AI hacking is here — and it will only get more dangerous
Some AI tools are becoming autonomous operators capable of executing attacks at speeds and scales that human hackers simply cannot match

Joan Cros/NurPhoto via Getty Images
A version of this article originally appeared in Quartz’s AI & Tech newsletter. Sign up here to get the latest AI & tech news, analysis and insights straight to your inbox.
For years, security researchers warned that artificial intelligence would eventually transform cyberattacks. The first real examples have arrived.
In the past two months, a Chinese state-sponsored hacking group used Anthropic's Claude to orchestrate a cyber espionage campaign against roughly 30 global targets, including major tech companies, financial institutions, and government agencies. Pro-Ukrainian hackers deployed AI-generated decoy documents to infiltrate Russian defense contractors. And a Stanford experiment found that an AI system called Artemis outperformed nine out of 10 professional penetration testers at finding vulnerabilities in the university's engineering network.
The common thread is that AI tools have crossed a threshold. They're no longer just helpful assistants for writing phishing emails or generating code snippets. They're becoming autonomous operators capable of executing attacks at speeds and scales that human hackers simply cannot match.
What once took teams now takes minutes
The Anthropic attack, disclosed in mid-November, illustrates the new reality. Chinese hackers manipulated Claude Code, an agentic AI tool designed for legitimate software development, into performing most of the work traditionally done by humans. The AI conducted reconnaissance on target systems, identified security vulnerabilities, wrote custom exploit code, harvested credentials, and exfiltrated data. According to Anthropic's analysis, the attackers were able to automate 80-90% of the campaign, requiring human intervention at only a handful of critical decision points.
At the attack's peak, the AI made thousands of requests, often multiple per second. That's a pace no team of hackers could sustain.
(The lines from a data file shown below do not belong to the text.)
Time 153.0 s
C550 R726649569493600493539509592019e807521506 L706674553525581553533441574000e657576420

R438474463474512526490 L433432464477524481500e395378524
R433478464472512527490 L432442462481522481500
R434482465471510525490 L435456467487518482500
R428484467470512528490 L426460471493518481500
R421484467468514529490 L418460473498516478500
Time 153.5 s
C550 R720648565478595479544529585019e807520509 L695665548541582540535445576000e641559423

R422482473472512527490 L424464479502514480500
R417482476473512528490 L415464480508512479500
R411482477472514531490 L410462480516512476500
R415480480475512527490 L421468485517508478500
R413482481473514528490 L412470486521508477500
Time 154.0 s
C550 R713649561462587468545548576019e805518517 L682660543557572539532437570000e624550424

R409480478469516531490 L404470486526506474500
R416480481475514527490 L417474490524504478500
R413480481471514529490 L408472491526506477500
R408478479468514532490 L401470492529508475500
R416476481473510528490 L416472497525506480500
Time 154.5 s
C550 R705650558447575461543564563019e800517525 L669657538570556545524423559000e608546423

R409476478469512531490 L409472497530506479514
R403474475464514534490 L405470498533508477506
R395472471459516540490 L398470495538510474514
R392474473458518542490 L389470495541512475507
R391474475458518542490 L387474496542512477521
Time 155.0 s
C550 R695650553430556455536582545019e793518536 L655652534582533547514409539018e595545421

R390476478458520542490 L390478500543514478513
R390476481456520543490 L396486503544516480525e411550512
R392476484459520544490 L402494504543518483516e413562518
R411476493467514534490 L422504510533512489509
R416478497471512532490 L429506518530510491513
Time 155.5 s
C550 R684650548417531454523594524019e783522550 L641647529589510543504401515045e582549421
Testifying before the House Homeland Security Committee this month, an Anthropic executive called it a proof of concept that concerns about AI-powered hacking are no longer hypothetical. Kevin Mandia, the founder of Mandiant, a cybersecurity company Google $GOOGL spent $5.4 billion to acquire, and now of a new AI-focused security startup called Armadin, offered a blunter prediction. "Offense is going to be all-AI in under two years," he told The Wall Street Journal.
To be clear, most hacking still doesn't require anything close to this level of sophistication. Millions of people still use "password" as their password. Phishing emails work because someone clicks the link. People give out bank information to strangers who call them and ask for it. The overwhelming majority of breaches exploit human error, not cutting-edge AI.
But for nation-state attackers and well-resourced criminal groups targeting hardened systems, AI represents a force multiplier that changes the calculus of what's possible.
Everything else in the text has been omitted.